Pfizer seeks permission for a second booster injection for older Americans

But since Israel recently began its second booster program, researchers have not been able to determine if the added protection is short-lived. Israel began providing fourth doses to health care workers in late December, and quickly expanded eligibility to include 60 and older and other vulnerable groups.

second study, of Israeli healthcare workers, showed that although IV Pfizer or Moderna vaccines boosted antibody levels, they were not very effective in preventing infection. These findings underscore the urgency of developing vaccines that target any circulating variant, the researchers said.

The US National Institutes of Health and several vaccine manufacturers are studying how to update vaccines. A federal health official said results are not expected until the summer.

Some senior administration officials say that based on the evidence, a second boost could now make sense for older Americans, but not for the general population. The US Food and Drug Administration is expected to hold a meeting of the expert advisory committee next month to discuss the issue of the fourth shot. The developments were at the request of Pfizer Earlier reported by The Washington Post.
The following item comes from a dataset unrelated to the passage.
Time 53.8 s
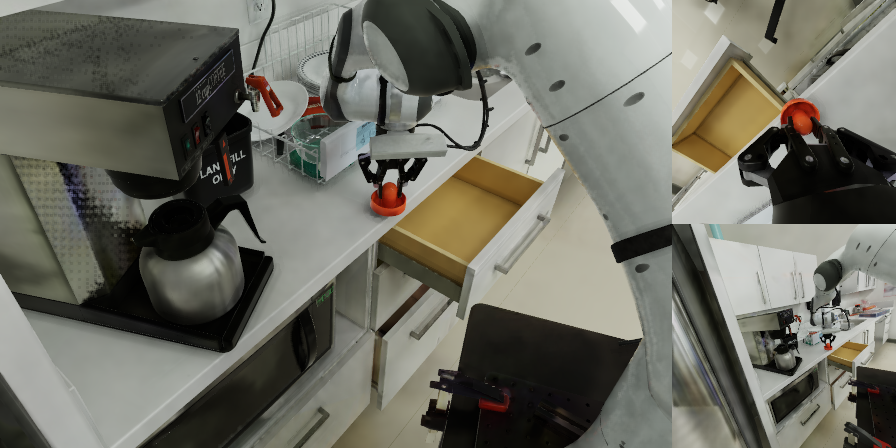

Last month he was asked if everyone needed another injection, Dr. Peter Marks, the US Food and Drug Administration’s largest vaccine regulator, saidBarring any surprises from the new variables, perhaps the best thing would be to think about our boosting strategy in conjunction with next fall’s flu shot, boosting as many people as possible at that time.” Dr. Anthony S. Fauci, the White House’s chief medical advisor, suggested that any move toward a second booster now would likely target those most at risk, possibly based on age and underlying conditions.

To date, about two-thirds of Americans age 5 and older have been fully vaccinated with two doses of the vaccine. Only about half of those eligible for the boosters got it, but the percentage goes up to two-thirds for those 65 and older, according to the Centers for Disease Control and Prevention.

In a call with reporters Tuesday, senior administration officials said the administration is short of funds for new doses. One said the administration has enough supplies to administer shot four for people 65 and older, but that it can’t extend that effort to everyone without more funding from Congress.